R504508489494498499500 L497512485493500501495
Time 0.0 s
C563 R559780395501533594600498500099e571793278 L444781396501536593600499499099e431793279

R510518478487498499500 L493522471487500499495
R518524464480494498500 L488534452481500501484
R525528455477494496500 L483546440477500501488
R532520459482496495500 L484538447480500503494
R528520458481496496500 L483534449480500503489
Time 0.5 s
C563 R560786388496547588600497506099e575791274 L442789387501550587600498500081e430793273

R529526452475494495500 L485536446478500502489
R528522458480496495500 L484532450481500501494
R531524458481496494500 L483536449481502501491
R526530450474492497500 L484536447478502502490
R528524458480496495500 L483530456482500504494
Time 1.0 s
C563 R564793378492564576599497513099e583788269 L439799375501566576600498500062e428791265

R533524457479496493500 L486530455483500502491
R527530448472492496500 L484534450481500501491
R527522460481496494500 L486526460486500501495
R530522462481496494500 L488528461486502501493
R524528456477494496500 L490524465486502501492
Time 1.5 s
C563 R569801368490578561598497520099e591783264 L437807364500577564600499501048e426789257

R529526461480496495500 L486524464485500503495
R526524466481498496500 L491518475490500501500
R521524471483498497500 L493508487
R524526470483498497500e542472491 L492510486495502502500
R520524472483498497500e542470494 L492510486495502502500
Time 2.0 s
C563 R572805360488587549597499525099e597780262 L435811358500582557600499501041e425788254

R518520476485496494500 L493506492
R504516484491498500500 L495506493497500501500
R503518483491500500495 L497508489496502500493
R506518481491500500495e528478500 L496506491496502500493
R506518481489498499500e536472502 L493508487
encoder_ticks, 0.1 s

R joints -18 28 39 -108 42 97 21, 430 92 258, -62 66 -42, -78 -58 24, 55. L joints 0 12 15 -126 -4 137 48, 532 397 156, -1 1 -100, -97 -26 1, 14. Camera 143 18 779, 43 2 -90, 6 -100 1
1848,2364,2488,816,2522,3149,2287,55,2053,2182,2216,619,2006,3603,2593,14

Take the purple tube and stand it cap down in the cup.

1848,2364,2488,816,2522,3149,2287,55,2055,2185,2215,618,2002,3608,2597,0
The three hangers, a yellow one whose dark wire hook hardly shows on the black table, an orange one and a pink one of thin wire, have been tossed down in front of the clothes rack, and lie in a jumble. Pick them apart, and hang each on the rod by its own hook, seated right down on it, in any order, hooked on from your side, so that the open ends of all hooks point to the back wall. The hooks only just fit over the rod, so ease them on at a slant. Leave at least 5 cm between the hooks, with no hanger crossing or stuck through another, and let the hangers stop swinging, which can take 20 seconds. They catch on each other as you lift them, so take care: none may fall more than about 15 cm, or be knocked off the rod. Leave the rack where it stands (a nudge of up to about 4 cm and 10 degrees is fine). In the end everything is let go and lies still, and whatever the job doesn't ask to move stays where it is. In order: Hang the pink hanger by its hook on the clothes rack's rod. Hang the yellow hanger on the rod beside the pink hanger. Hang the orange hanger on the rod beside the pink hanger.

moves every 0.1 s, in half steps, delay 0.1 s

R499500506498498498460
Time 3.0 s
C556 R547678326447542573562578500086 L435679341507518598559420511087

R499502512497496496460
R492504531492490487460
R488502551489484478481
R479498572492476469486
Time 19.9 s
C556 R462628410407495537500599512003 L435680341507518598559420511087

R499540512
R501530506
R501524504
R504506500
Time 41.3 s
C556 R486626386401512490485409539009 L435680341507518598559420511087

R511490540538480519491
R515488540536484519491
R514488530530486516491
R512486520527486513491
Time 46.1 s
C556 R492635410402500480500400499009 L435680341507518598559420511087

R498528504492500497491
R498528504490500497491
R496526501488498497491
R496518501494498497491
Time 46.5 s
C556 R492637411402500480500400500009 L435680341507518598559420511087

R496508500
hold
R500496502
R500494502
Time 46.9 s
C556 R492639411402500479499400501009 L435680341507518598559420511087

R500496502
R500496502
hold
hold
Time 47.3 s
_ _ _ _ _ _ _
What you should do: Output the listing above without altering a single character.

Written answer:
R504508489494498499500 L497512485493500501495
Time 0.0 s
C563 R559780395501533594600498500099e571793278 L444781396501536593600499499099e431793279

R510518478487498499500 L493522471487500499495
R518524464480494498500 L488534452481500501484
R525528455477494496500 L483546440477500501488
R532520459482496495500 L484538447480500503494
R528520458481496496500 L483534449480500503489
Time 0.5 s
C563 R560786388496547588600497506099e575791274 L442789387501550587600498500081e430793273

R529526452475494495500 L485536446478500502489
R528522458480496495500 L484532450481500501494
R531524458481496494500 L483536449481502501491
R526530450474492497500 L484536447478502502490
R528524458480496495500 L483530456482500504494
Time 1.0 s
C563 R564793378492564576599497513099e583788269 L439799375501566576600498500062e428791265

R533524457479496493500 L486530455483500502491
R527530448472492496500 L484534450481500501491
R527522460481496494500 L486526460486500501495
R530522462481496494500 L488528461486502501493
R524528456477494496500 L490524465486502501492
Time 1.5 s
C563 R569801368490578561598497520099e591783264 L437807364500577564600499501048e426789257

R529526461480496495500 L486524464485500503495
R526524466481498496500 L491518475490500501500
R521524471483498497500 L493508487
R524526470483498497500e542472491 L492510486495502502500
R520524472483498497500e542470494 L492510486495502502500
Time 2.0 s
C563 R572805360488587549597499525099e597780262 L435811358500582557600499501041e425788254

R518520476485496494500 L493506492
R504516484491498500500 L495506493497500501500
R503518483491500500495 L497508489496502500493
R506518481491500500495e528478500 L496506491496502500493
R506518481489498499500e536472502 L493508487
encoder_ticks, 0.1 s

R joints -18 28 39 -108 42 97 21, 430 92 258, -62 66 -42, -78 -58 24, 55. L joints 0 12 15 -126 -4 137 48, 532 397 156, -1 1 -100, -97 -26 1, 14. Camera 143 18 779, 43 2 -90, 6 -100 1
1848,2364,2488,816,2522,3149,2287,55,2053,2182,2216,619,2006,3603,2593,14

Take the purple tube and stand it cap down in the cup.

1848,2364,2488,816,2522,3149,2287,55,2055,2185,2215,618,2002,3608,2597,0
The three hangers, a yellow one whose dark wire hook hardly shows on the black table, an orange one and a pink one of thin wire, have been tossed down in front of the clothes rack, and lie in a jumble. Pick them apart, and hang each on the rod by its own hook, seated right down on it, in any order, hooked on from your side, so that the open ends of all hooks point to the back wall. The hooks only just fit over the rod, so ease them on at a slant. Leave at least 5 cm between the hooks, with no hanger crossing or stuck through another, and let the hangers stop swinging, which can take 20 seconds. They catch on each other as you lift them, so take care: none may fall more than about 15 cm, or be knocked off the rod. Leave the rack where it stands (a nudge of up to about 4 cm and 10 degrees is fine). In the end everything is let go and lies still, and whatever the job doesn't ask to move stays where it is. In order: Hang the pink hanger by its hook on the clothes rack's rod. Hang the yellow hanger on the rod beside the pink hanger. Hang the orange hanger on the rod beside the pink hanger.

moves every 0.1 s, in half steps, delay 0.1 s

R499500506498498498460
Time 3.0 s
C556 R547678326447542573562578500086 L435679341507518598559420511087

R499502512497496496460
R492504531492490487460
R488502551489484478481
R479498572492476469486
Time 19.9 s
C556 R462628410407495537500599512003 L435680341507518598559420511087

R499540512
R501530506
R501524504
R504506500
Time 41.3 s
C556 R486626386401512490485409539009 L435680341507518598559420511087

R511490540538480519491
R515488540536484519491
R514488530530486516491
R512486520527486513491
Time 46.1 s
C556 R492635410402500480500400499009 L435680341507518598559420511087

R498528504492500497491
R498528504490500497491
R496526501488498497491
R496518501494498497491
Time 46.5 s
C556 R492637411402500480500400500009 L435680341507518598559420511087

R496508500
hold
R500496502
R500494502
Time 46.9 s
C556 R492639411402500479499400501009 L435680341507518598559420511087

R500496502
R500496502
hold
hold
Time 47.3 s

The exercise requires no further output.